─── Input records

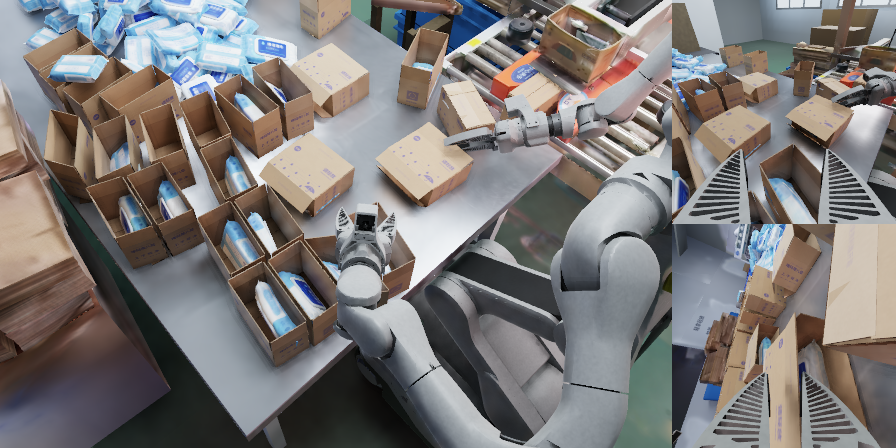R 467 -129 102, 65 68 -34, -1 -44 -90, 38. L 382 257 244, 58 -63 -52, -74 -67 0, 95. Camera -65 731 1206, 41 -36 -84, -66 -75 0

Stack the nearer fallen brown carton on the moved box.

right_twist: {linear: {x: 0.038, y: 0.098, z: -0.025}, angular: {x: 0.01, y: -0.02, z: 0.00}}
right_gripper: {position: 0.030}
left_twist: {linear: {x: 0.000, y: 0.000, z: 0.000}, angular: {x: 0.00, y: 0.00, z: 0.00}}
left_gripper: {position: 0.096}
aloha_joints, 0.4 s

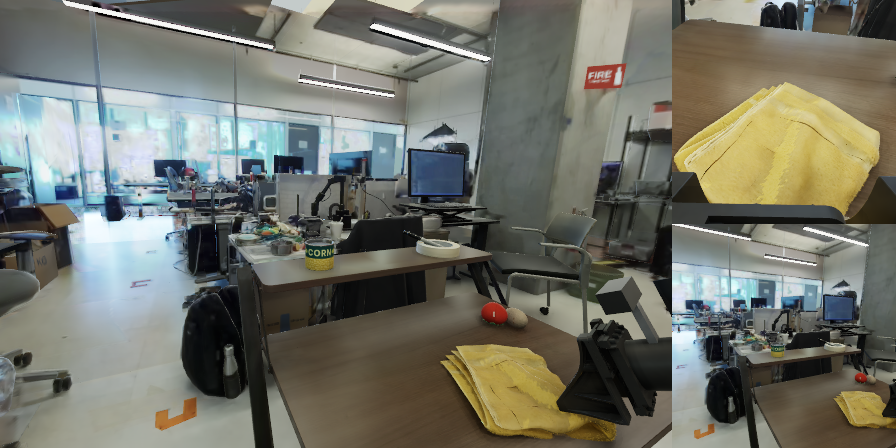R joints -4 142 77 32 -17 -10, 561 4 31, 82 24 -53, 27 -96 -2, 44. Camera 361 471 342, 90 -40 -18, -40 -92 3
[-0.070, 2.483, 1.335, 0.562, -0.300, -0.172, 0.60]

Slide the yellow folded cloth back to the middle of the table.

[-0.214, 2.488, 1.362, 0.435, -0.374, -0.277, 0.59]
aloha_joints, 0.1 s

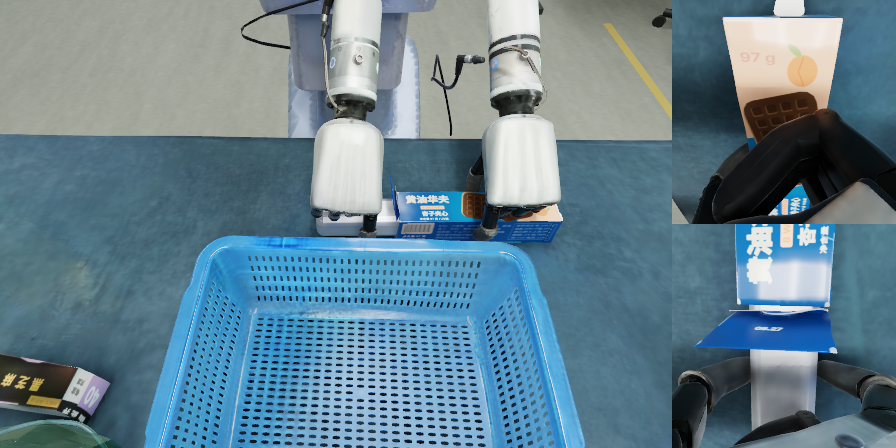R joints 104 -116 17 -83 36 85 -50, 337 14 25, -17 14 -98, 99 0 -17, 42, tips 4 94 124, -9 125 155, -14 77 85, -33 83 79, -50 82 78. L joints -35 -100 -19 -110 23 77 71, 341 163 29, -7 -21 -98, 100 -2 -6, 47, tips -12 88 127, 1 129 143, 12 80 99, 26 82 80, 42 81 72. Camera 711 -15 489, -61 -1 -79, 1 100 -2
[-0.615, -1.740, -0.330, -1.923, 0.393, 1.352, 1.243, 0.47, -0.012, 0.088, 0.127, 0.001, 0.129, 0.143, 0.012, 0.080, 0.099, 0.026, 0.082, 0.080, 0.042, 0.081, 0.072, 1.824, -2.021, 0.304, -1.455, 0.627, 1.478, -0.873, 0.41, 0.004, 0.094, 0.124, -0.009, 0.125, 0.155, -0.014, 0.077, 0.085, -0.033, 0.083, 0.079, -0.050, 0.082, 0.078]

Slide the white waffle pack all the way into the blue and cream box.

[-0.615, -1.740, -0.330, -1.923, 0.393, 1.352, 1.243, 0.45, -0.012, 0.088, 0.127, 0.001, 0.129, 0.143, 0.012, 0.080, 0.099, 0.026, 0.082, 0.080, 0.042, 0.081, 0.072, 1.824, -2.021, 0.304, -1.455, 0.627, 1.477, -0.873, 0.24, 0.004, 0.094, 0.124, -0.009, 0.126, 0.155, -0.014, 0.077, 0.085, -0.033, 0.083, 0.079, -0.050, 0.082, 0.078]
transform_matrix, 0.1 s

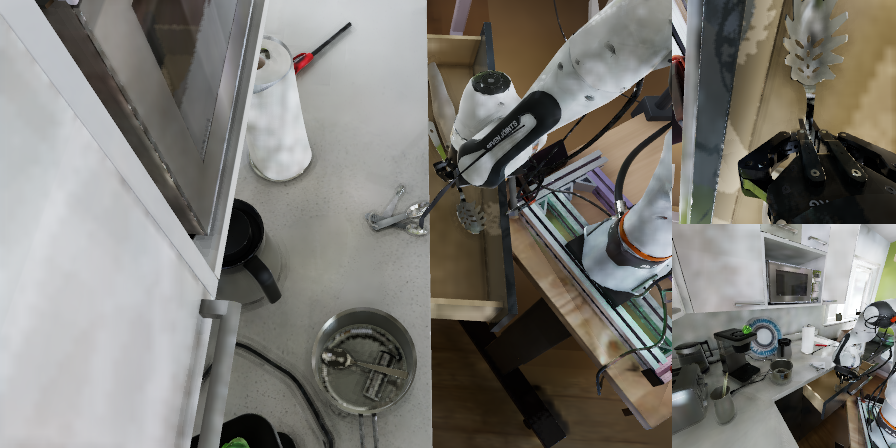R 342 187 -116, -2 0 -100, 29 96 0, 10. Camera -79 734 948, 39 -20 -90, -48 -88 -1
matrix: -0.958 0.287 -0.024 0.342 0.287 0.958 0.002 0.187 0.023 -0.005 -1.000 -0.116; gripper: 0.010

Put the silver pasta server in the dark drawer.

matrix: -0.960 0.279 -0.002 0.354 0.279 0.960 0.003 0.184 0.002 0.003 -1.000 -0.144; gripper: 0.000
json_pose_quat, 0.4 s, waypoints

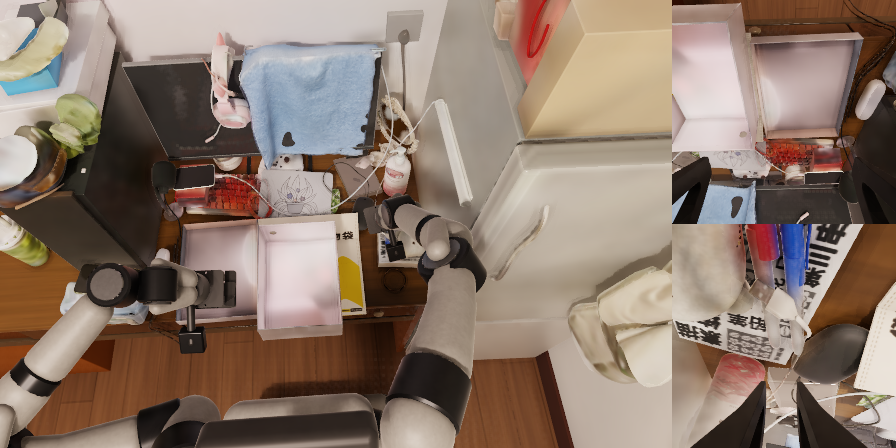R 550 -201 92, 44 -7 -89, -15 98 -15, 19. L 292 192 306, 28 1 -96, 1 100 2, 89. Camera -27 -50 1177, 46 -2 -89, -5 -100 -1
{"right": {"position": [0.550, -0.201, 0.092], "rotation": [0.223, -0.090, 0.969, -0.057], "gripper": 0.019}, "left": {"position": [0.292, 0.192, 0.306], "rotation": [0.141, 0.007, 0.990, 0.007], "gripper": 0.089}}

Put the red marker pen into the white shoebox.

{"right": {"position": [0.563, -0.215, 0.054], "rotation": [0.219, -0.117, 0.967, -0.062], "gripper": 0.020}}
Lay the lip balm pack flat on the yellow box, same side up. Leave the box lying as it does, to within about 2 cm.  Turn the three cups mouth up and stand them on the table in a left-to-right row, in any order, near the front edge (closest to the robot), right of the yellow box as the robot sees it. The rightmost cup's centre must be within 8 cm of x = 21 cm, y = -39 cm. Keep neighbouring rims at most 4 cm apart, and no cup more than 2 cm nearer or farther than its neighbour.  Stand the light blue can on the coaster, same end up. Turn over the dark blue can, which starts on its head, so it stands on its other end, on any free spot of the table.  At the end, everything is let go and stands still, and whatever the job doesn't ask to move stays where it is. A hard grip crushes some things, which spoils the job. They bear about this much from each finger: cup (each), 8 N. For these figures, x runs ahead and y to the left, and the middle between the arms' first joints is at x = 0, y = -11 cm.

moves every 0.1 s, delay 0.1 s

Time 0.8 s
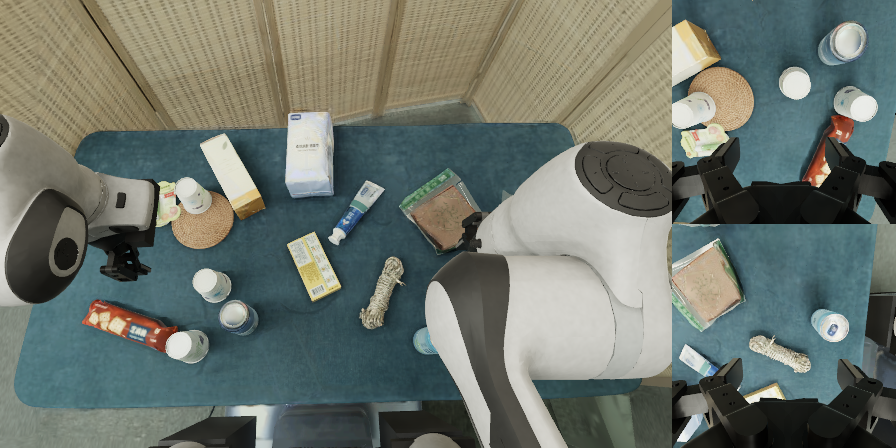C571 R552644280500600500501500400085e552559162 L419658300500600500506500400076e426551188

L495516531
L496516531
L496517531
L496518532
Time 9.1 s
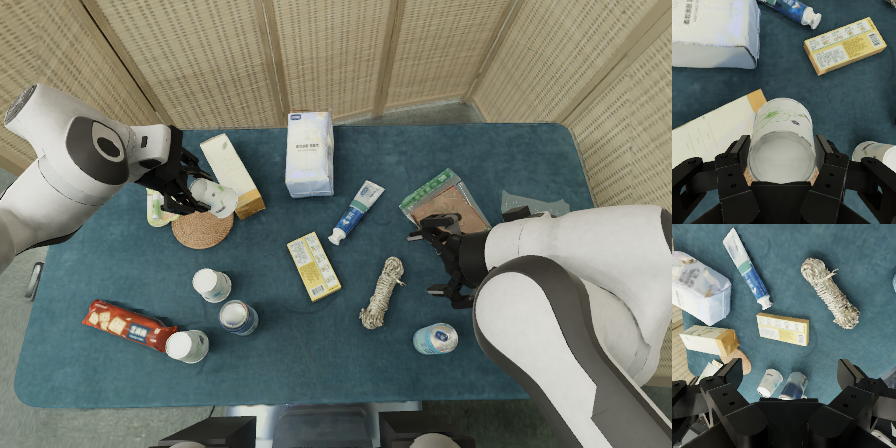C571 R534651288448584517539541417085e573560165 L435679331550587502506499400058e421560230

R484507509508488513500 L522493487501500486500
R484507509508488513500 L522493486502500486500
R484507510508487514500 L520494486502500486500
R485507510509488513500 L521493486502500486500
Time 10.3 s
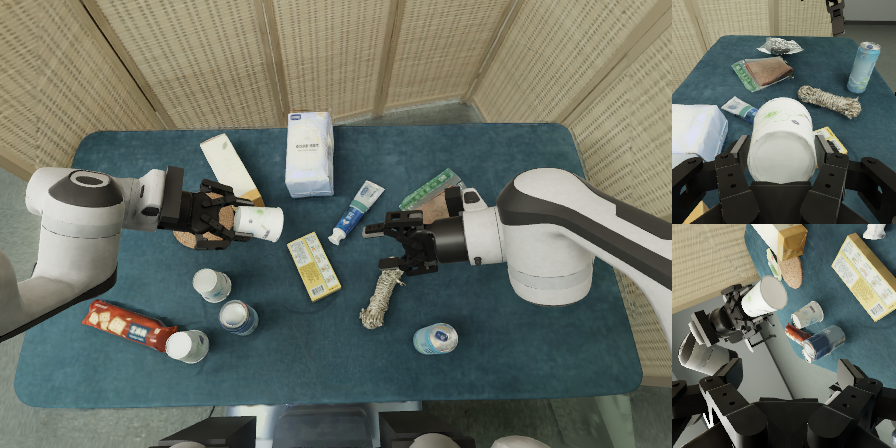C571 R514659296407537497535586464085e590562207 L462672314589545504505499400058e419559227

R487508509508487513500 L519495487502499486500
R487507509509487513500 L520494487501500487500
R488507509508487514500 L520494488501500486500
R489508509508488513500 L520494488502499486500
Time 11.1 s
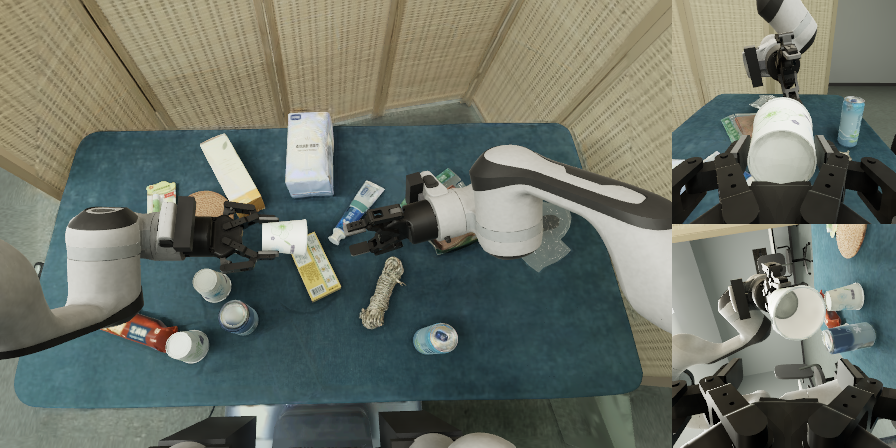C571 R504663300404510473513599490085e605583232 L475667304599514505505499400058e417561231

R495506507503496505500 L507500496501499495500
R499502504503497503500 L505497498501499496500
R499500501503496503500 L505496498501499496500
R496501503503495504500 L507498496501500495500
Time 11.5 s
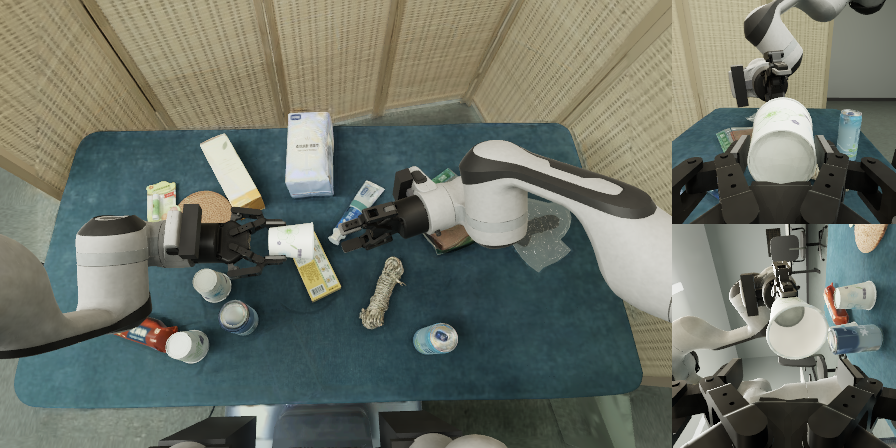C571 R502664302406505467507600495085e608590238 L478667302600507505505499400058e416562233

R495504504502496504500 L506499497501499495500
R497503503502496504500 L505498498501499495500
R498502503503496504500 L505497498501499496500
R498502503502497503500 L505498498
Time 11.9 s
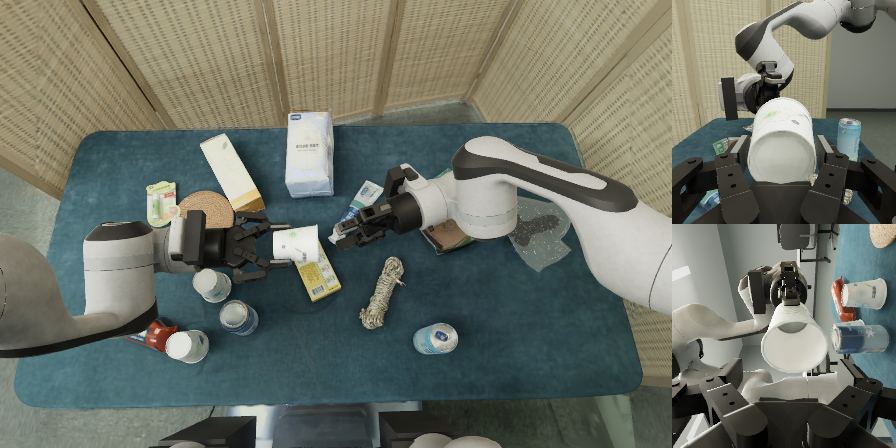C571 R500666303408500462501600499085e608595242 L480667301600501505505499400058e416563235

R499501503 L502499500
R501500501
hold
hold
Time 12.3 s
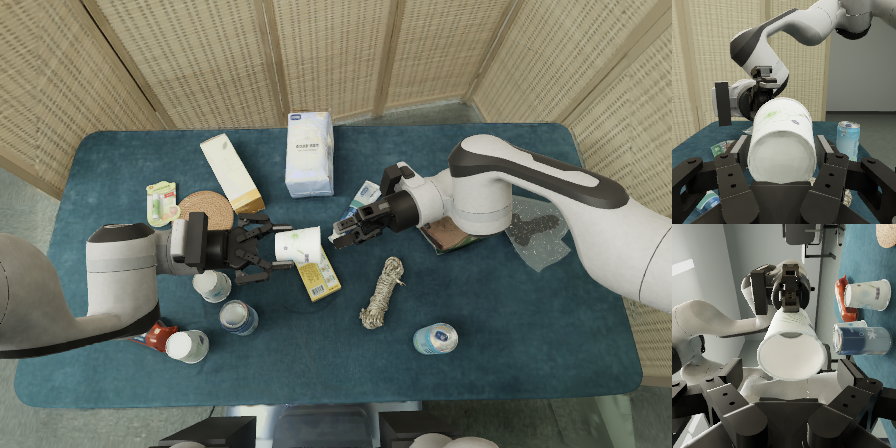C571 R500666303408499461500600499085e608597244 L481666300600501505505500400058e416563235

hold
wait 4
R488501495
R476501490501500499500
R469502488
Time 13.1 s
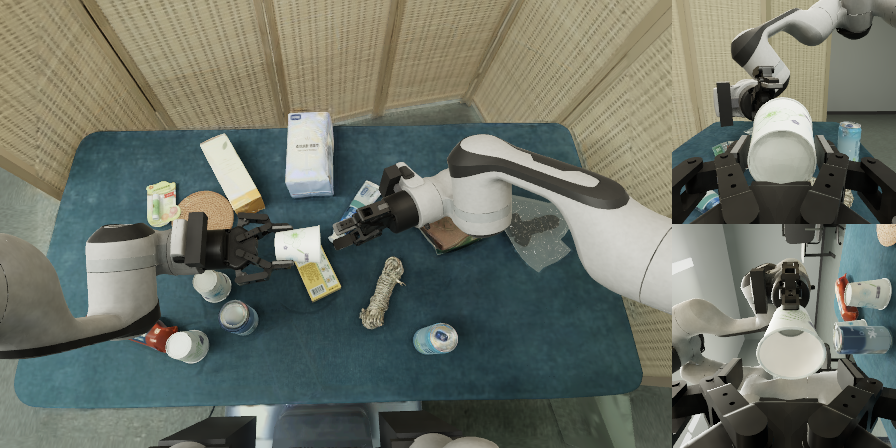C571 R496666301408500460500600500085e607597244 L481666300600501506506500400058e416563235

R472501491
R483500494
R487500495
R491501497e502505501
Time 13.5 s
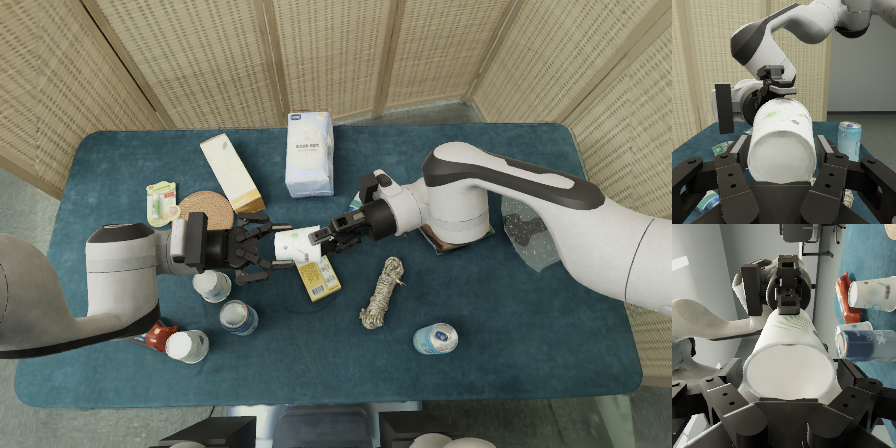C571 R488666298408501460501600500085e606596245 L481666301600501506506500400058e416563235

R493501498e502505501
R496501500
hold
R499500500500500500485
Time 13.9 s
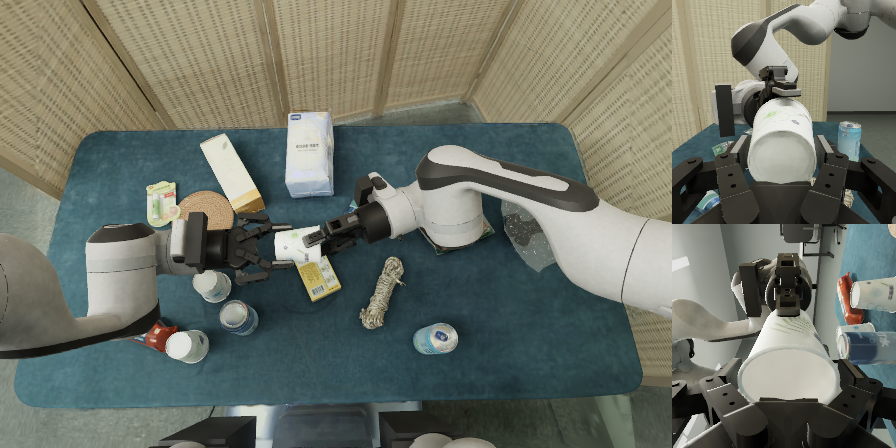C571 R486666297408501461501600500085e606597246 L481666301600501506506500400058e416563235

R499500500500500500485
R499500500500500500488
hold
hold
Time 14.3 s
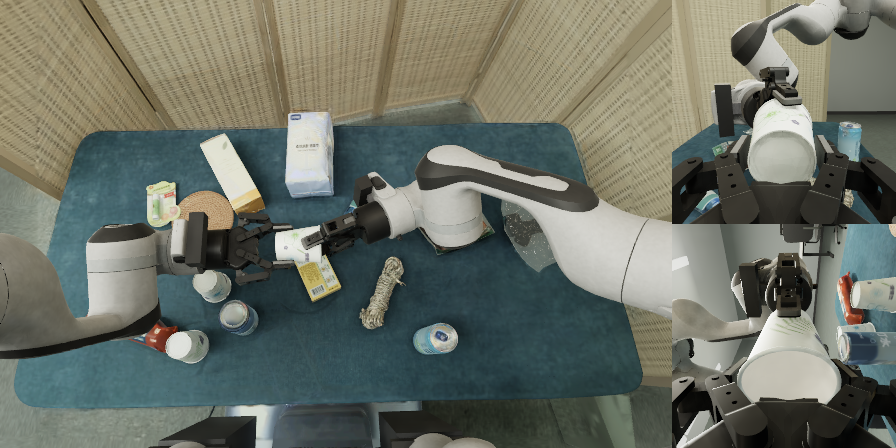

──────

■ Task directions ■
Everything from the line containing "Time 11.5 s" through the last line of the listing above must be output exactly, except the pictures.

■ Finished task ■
Time 11.5 s
C571 R502664302406505467507600495085e608590238 L478667302600507505505499400058e416562233

R495504504502496504500 L506499497501499495500
R497503503502496504500 L505498498501499495500
R498502503503496504500 L505497498501499496500
R498502503502497503500 L505498498
Time 11.9 s
C571 R500666303408500462501600499085e608595242 L480667301600501505505499400058e416563235

R499501503 L502499500
R501500501
hold
hold
Time 12.3 s
C571 R500666303408499461500600499085e608597244 L481666300600501505505500400058e416563235

hold
wait 4
R488501495
R476501490501500499500
R469502488
Time 13.1 s
C571 R496666301408500460500600500085e607597244 L481666300600501506506500400058e416563235

R472501491
R483500494
R487500495
R491501497e502505501
Time 13.5 s
C571 R488666298408501460501600500085e606596245 L481666301600501506506500400058e416563235

R493501498e502505501
R496501500
hold
R499500500500500500485
Time 13.9 s
C571 R486666297408501461501600500085e606597246 L481666301600501506506500400058e416563235

R499500500500500500485
R499500500500500500488
hold
hold
Time 14.3 s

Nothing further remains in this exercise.